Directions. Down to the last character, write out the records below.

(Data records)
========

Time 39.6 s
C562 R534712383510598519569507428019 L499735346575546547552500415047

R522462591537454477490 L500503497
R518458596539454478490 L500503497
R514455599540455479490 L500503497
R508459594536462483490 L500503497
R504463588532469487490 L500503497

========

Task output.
Time 39.6 s
C562 R534712383510598519569507428019 L499735346575546547552500415047

R522462591537454477490 L500503497
R518458596539454478490 L500503497
R514455599540455479490 L500503497
R508459594536462483490 L500503497
R504463588532469487490 L500503497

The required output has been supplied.